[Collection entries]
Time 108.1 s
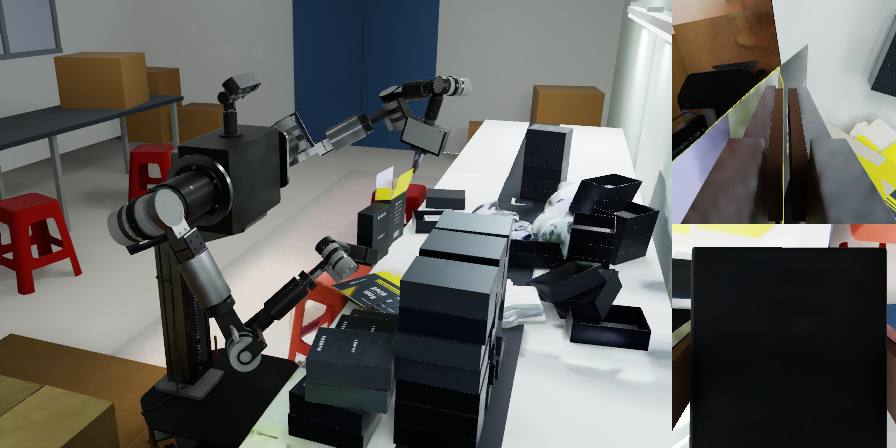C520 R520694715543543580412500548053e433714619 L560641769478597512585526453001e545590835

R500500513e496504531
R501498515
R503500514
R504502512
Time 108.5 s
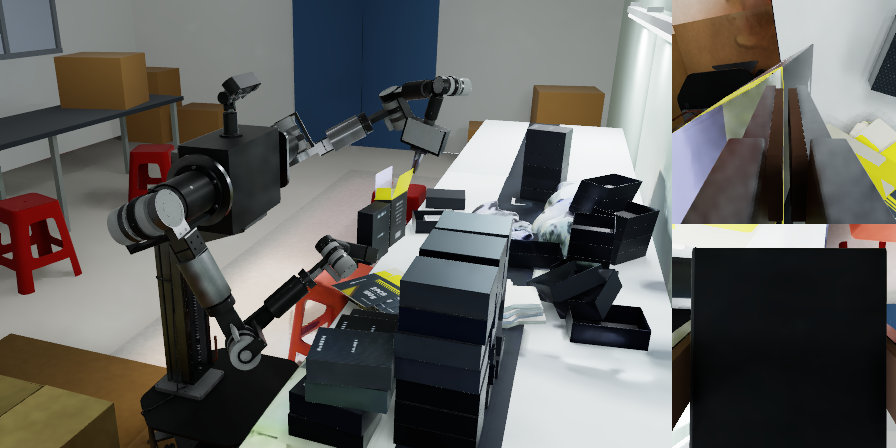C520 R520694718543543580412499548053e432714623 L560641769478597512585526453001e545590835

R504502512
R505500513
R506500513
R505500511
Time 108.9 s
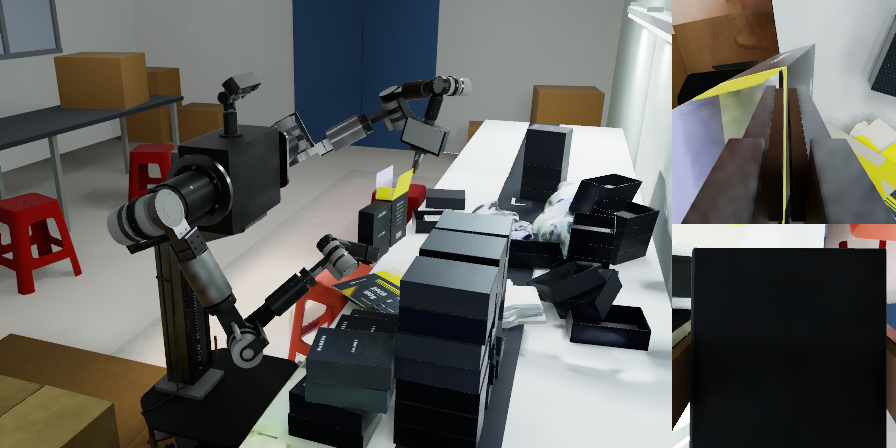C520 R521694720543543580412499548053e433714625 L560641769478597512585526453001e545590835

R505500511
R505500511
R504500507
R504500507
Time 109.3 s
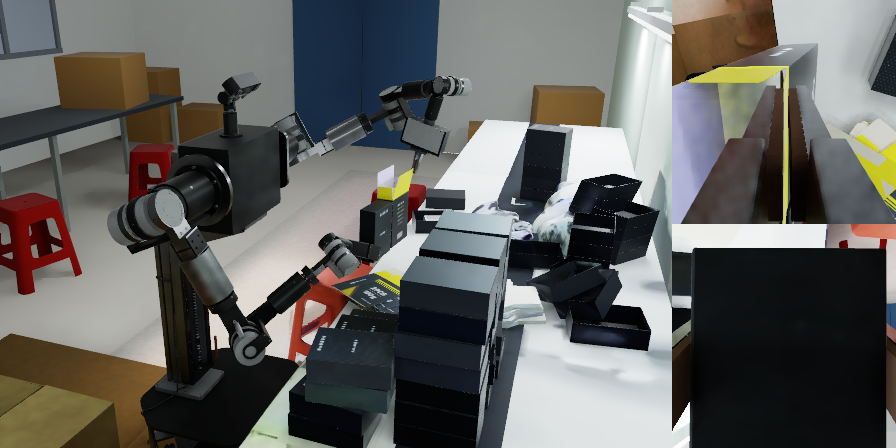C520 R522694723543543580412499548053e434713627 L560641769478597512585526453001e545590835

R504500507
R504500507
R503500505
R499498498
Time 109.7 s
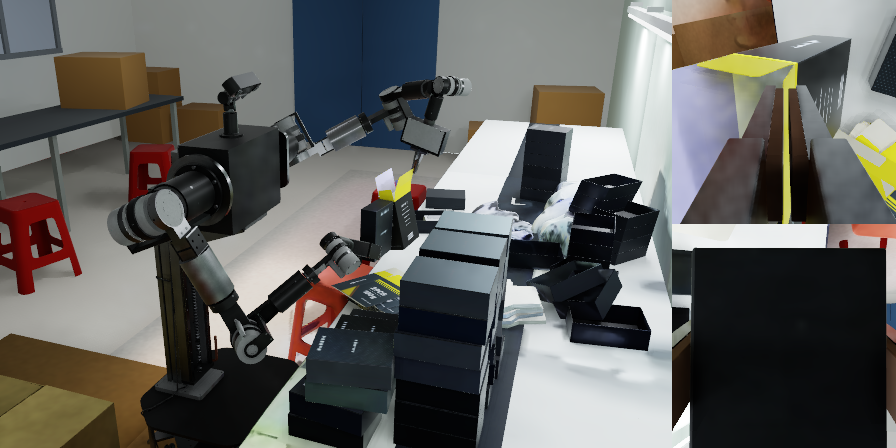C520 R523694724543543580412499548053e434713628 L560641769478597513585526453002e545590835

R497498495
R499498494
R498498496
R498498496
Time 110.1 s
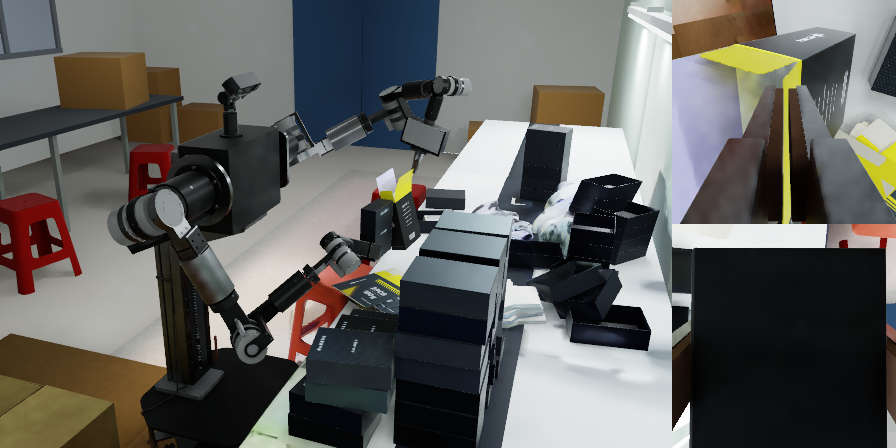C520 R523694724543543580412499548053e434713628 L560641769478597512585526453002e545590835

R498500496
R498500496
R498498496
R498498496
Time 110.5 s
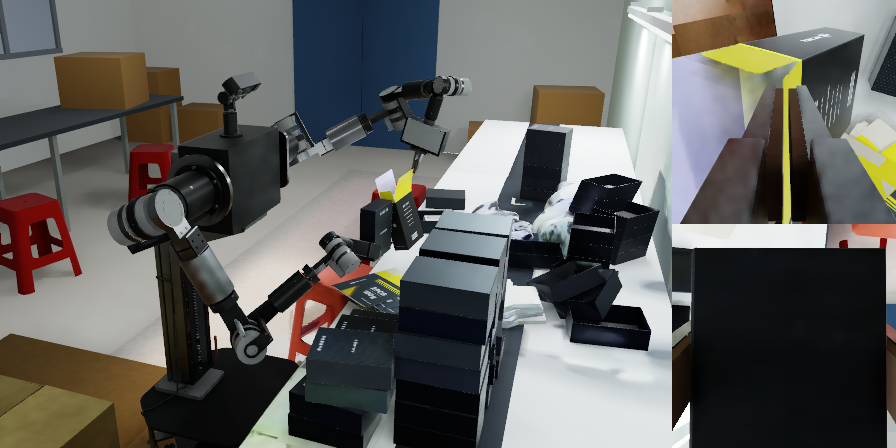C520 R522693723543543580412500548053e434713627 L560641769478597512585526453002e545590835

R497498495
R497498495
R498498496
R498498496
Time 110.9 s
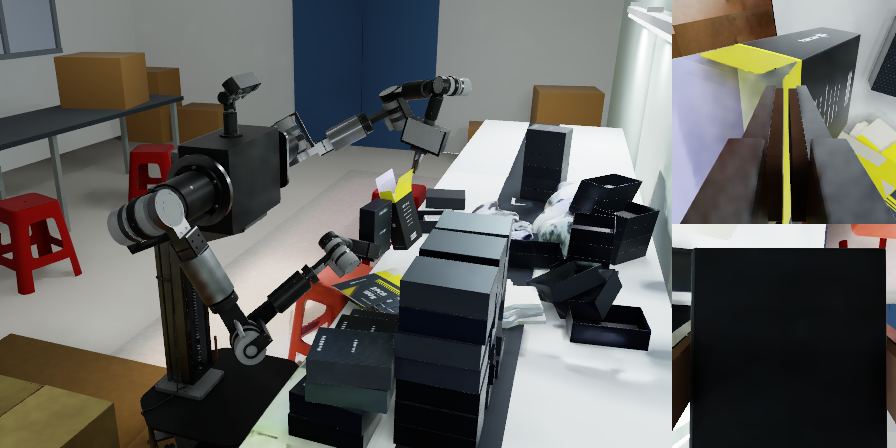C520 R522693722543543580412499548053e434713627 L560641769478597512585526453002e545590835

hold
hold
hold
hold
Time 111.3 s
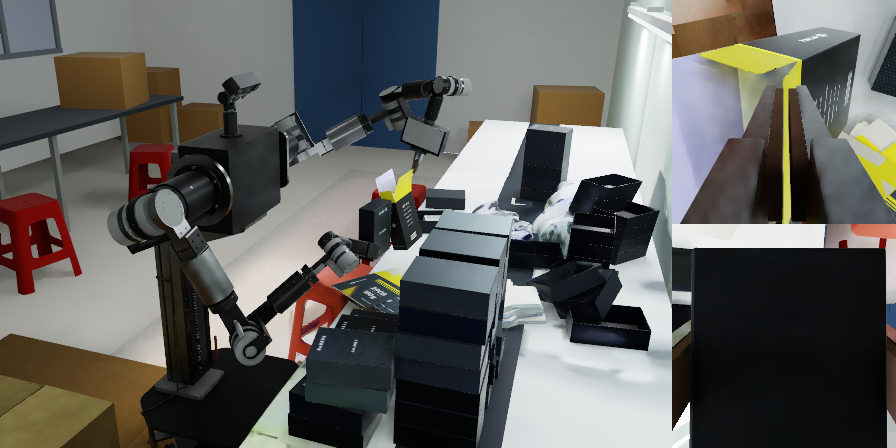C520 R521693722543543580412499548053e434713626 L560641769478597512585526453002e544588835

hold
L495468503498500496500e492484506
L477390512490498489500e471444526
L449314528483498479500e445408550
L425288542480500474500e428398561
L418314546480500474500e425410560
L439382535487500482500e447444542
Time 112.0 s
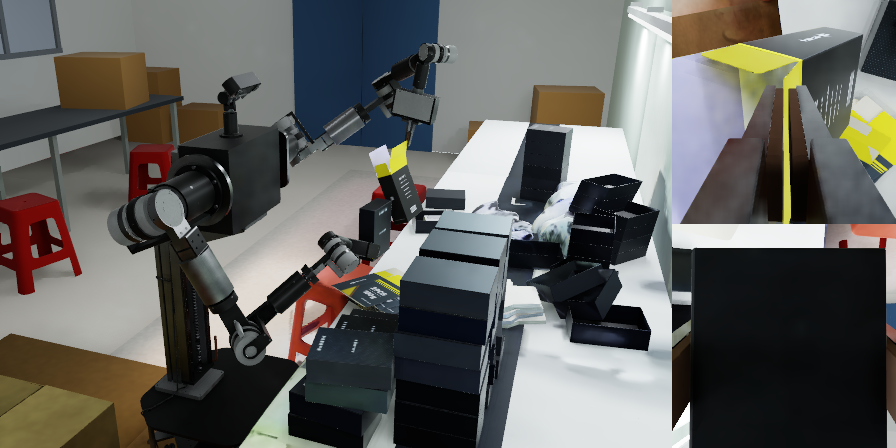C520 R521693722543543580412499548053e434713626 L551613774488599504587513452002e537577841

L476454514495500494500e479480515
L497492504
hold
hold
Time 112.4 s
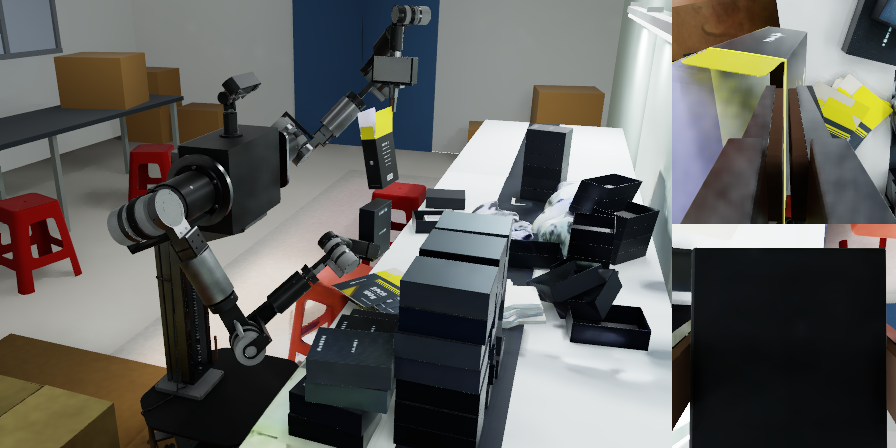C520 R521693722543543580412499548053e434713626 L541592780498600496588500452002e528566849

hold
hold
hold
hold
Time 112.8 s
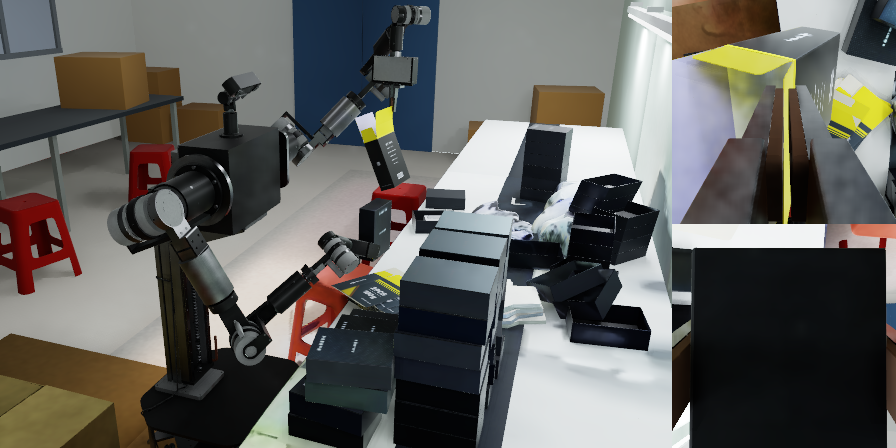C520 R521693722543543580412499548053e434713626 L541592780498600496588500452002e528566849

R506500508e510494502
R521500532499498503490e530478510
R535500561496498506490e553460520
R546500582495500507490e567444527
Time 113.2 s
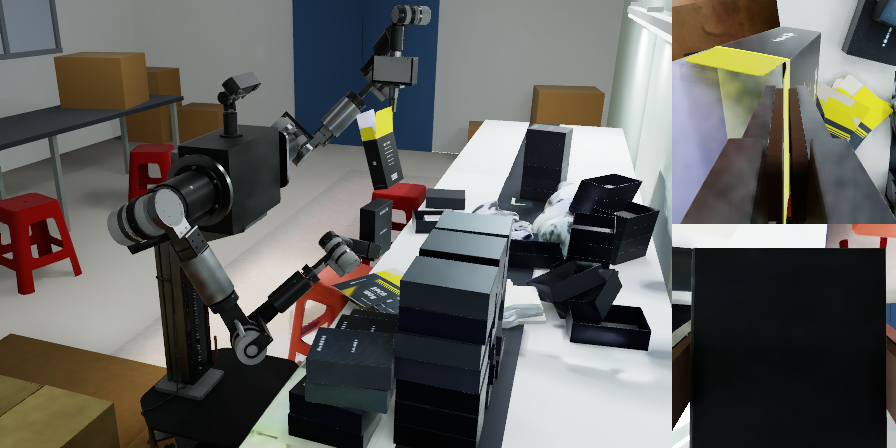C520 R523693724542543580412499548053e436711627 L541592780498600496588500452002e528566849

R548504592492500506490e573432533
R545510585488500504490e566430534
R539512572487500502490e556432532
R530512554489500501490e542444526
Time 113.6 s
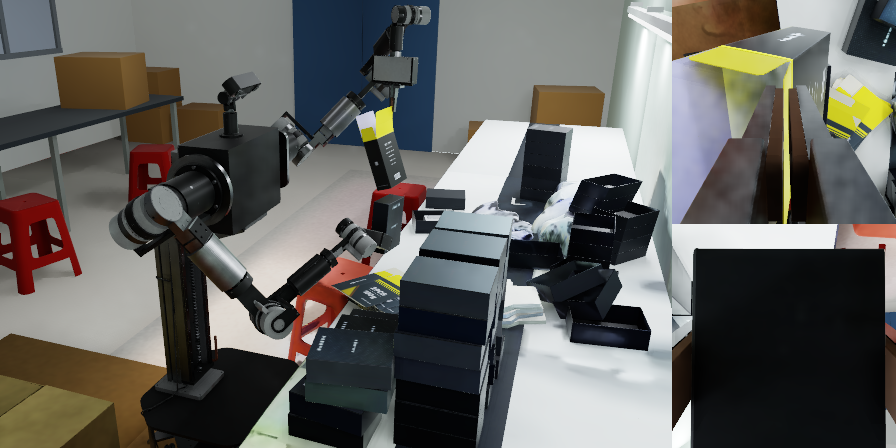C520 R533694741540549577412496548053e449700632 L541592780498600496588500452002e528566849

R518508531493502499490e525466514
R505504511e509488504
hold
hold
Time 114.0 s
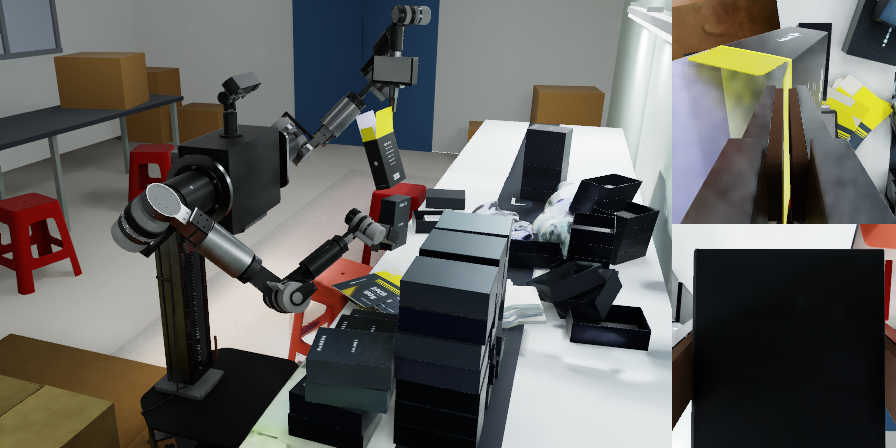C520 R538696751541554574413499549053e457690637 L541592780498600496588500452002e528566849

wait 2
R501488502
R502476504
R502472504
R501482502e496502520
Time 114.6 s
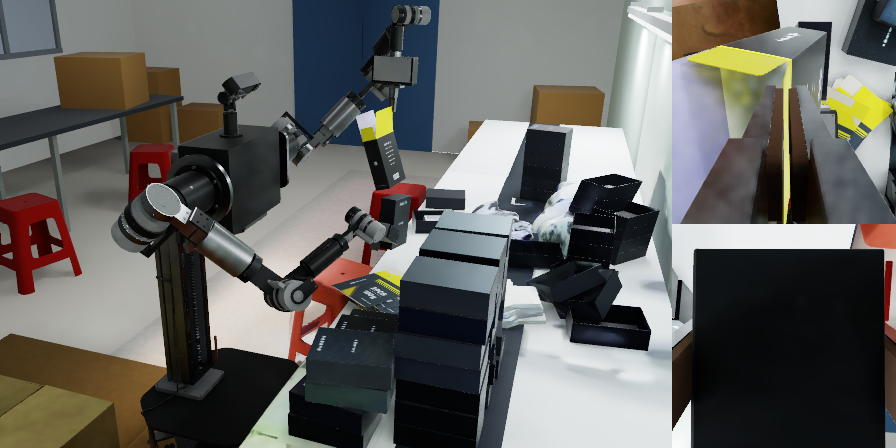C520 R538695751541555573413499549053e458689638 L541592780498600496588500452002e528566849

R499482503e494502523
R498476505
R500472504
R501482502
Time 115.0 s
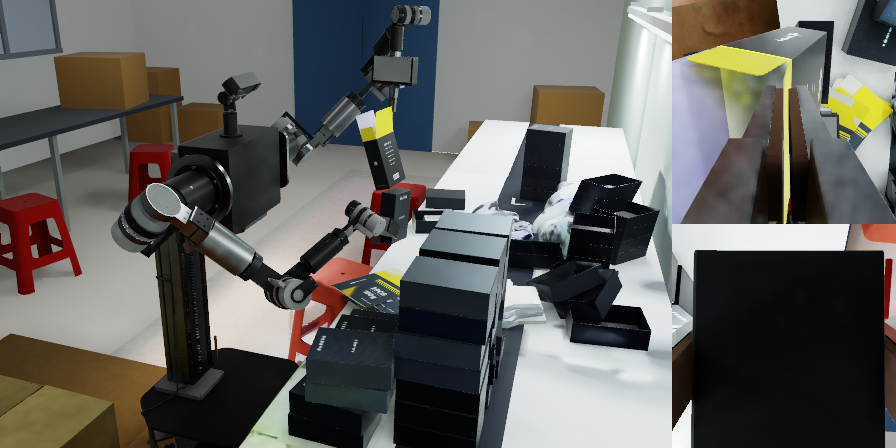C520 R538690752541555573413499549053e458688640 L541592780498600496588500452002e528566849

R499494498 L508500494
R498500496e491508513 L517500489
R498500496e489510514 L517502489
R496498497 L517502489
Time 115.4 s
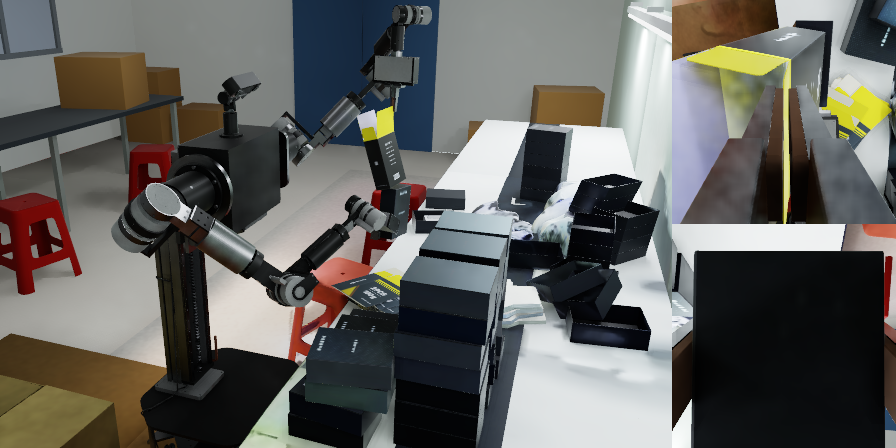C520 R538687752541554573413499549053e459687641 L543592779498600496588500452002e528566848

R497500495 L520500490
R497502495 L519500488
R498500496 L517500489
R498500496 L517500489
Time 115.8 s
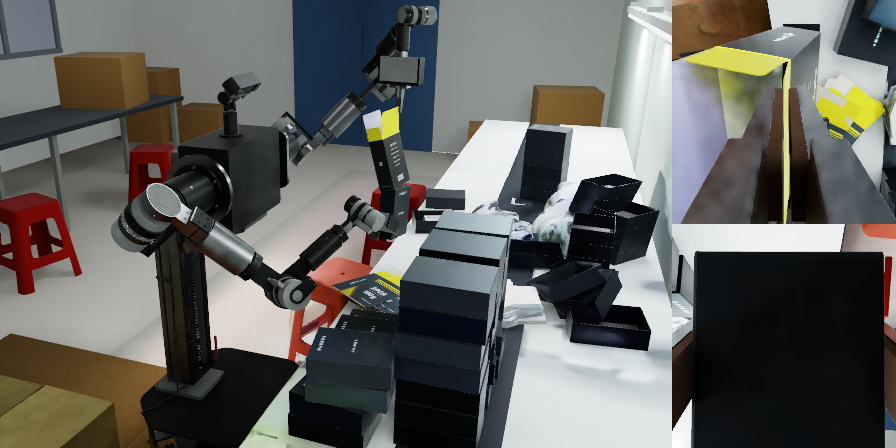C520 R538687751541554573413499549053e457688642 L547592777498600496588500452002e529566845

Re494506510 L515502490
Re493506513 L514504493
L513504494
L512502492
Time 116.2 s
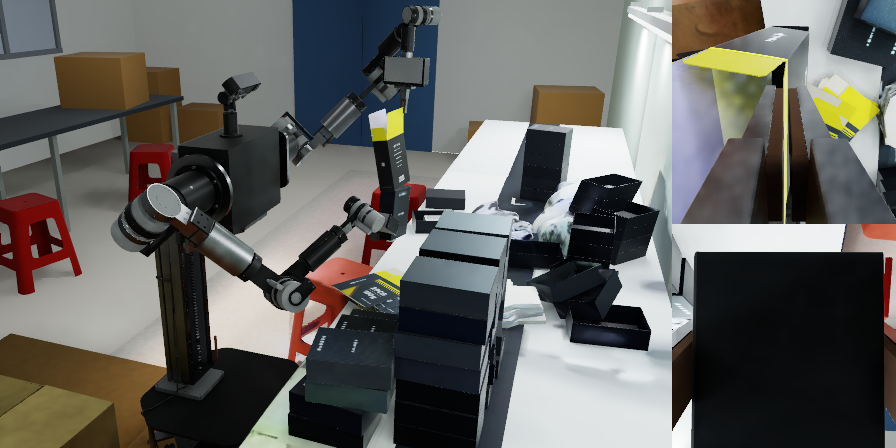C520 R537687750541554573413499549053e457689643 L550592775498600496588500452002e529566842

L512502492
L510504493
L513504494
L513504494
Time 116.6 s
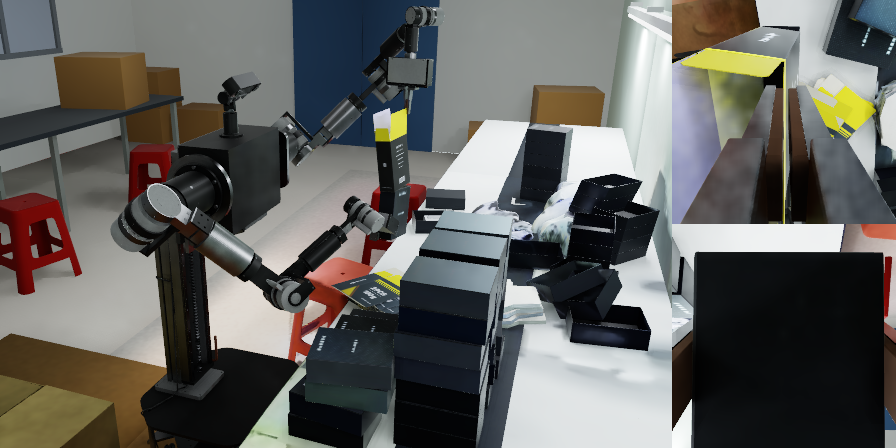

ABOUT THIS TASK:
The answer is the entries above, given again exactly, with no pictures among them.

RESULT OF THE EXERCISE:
Time 108.1 s
C520 R520694715543543580412500548053e433714619 L560641769478597512585526453001e545590835

R500500513e496504531
R501498515
R503500514
R504502512
Time 108.5 s
C520 R520694718543543580412499548053e432714623 L560641769478597512585526453001e545590835

R504502512
R505500513
R506500513
R505500511
Time 108.9 s
C520 R521694720543543580412499548053e433714625 L560641769478597512585526453001e545590835

R505500511
R505500511
R504500507
R504500507
Time 109.3 s
C520 R522694723543543580412499548053e434713627 L560641769478597512585526453001e545590835

R504500507
R504500507
R503500505
R499498498
Time 109.7 s
C520 R523694724543543580412499548053e434713628 L560641769478597513585526453002e545590835

R497498495
R499498494
R498498496
R498498496
Time 110.1 s
C520 R523694724543543580412499548053e434713628 L560641769478597512585526453002e545590835

R498500496
R498500496
R498498496
R498498496
Time 110.5 s
C520 R522693723543543580412500548053e434713627 L560641769478597512585526453002e545590835

R497498495
R497498495
R498498496
R498498496
Time 110.9 s
C520 R522693722543543580412499548053e434713627 L560641769478597512585526453002e545590835

hold
hold
hold
hold
Time 111.3 s
C520 R521693722543543580412499548053e434713626 L560641769478597512585526453002e544588835

hold
L495468503498500496500e492484506
L477390512490498489500e471444526
L449314528483498479500e445408550
L425288542480500474500e428398561
L418314546480500474500e425410560
L439382535487500482500e447444542
Time 112.0 s
C520 R521693722543543580412499548053e434713626 L551613774488599504587513452002e537577841

L476454514495500494500e479480515
L497492504
hold
hold
Time 112.4 s
C520 R521693722543543580412499548053e434713626 L541592780498600496588500452002e528566849

hold
hold
hold
hold
Time 112.8 s
C520 R521693722543543580412499548053e434713626 L541592780498600496588500452002e528566849

R506500508e510494502
R521500532499498503490e530478510
R535500561496498506490e553460520
R546500582495500507490e567444527
Time 113.2 s
C520 R523693724542543580412499548053e436711627 L541592780498600496588500452002e528566849

R548504592492500506490e573432533
R545510585488500504490e566430534
R539512572487500502490e556432532
R530512554489500501490e542444526
Time 113.6 s
C520 R533694741540549577412496548053e449700632 L541592780498600496588500452002e528566849

R518508531493502499490e525466514
R505504511e509488504
hold
hold
Time 114.0 s
C520 R538696751541554574413499549053e457690637 L541592780498600496588500452002e528566849

wait 2
R501488502
R502476504
R502472504
R501482502e496502520
Time 114.6 s
C520 R538695751541555573413499549053e458689638 L541592780498600496588500452002e528566849

R499482503e494502523
R498476505
R500472504
R501482502
Time 115.0 s
C520 R538690752541555573413499549053e458688640 L541592780498600496588500452002e528566849

R499494498 L508500494
R498500496e491508513 L517500489
R498500496e489510514 L517502489
R496498497 L517502489
Time 115.4 s
C520 R538687752541554573413499549053e459687641 L543592779498600496588500452002e528566848

R497500495 L520500490
R497502495 L519500488
R498500496 L517500489
R498500496 L517500489
Time 115.8 s
C520 R538687751541554573413499549053e457688642 L547592777498600496588500452002e529566845

Re494506510 L515502490
Re493506513 L514504493
L513504494
L512502492
Time 116.2 s
C520 R537687750541554573413499549053e457689643 L550592775498600496588500452002e529566842

L512502492
L510504493
L513504494
L513504494
Time 116.6 s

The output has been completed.